Relativistic kinematics Flashcards
Lorentz transformations
What’s a proper orthocronous Lorentz transformation?
A Lorentz transformation that doesn’t change either the direction of time nor the orientation of space and that consists of 3D rotations and boosts.
- orthocronous: Λ^0(0) ≥ 1, doesn’t change the sign of the time coordinate
- proper: detΛ = 1, leaves the orientation of space unchanged
Mandelstam variables
What are Mandelstam variables?
A convenient set of variables to describe the kinematics of 2 → 2 scattering processes:
s ≡ (p(a) + p(b))^2 = (p(c) + p(d))^2 ,
t ≡ (p(a) − p(c))^2 = (p(b) − p(d))^2 ,
u ≡ (p(a) − p(d))^2 = (p(b) − p(c))^2 .
- Lorentz invariant by construction
- only two of the three variables can be independent at once
- s + t + u = m(a)^2 + m(b)^2 + m(c)^2 + m(d)^2
- they satisfy various bounds that determine the physical region in which s, t, u can take values for a physical proces (graphical rep of the allowed range of values: Mandelstam plane (triangle))
Mandelstam variables
What is crossing symmetry?
The scattering amplitude for the processes
- a + b → c + d: s-channel,
- a + ¯c → ¯b + d: t-channel,
- a + ¯d → c + ¯b: u-channel,
are part of a single analytic function extending beyond the physical domain of the Mandelstam variables. These are the three wedges outside the Mandelstam triangle.

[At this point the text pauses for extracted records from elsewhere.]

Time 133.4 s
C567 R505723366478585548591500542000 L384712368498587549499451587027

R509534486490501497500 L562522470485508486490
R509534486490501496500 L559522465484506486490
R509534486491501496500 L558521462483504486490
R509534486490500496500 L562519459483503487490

The crossing-symmetry relations: A(s)(s, t, u) = A(t)(t, s, u) = A(u)(u, t, s), that are the scattering amplitudes of the corresponding processes.
Invariant phase space
What is the invariant phase space of particles?
The possible states of a spinless particle of mass m are characterised by the four-momenta p^μ that satisfy p^2 = m^2 with positive energy, p0 ≥ m > 0. The phase space is the corresponding domain in R^4: Φ = {p ∈ R^4|p^2 − m^2 = 0 , p0 > 0}.
- infinitesimal phase space: dΩp = d^3p/[(2π)^3 2ε(p)], where ε(p) ≡ √(p^2 + m^2), invariant measure under orthocronous Lorentz trafos
- for n particles: dΦ(n) = ∏(j = 1,n) dΩ(p(j)) (2π)^4 δ^(4)[p(tot) − ∑(j = 1, n) p(j)]
- the two-body phase space: dΦ(2) = dΩ(CM)/(32π^2) √λ(s, m1, m2)/s, where λ(s, m1, m2) = (s − (m1 + m2)^2)(s − (m1 − m2)^2)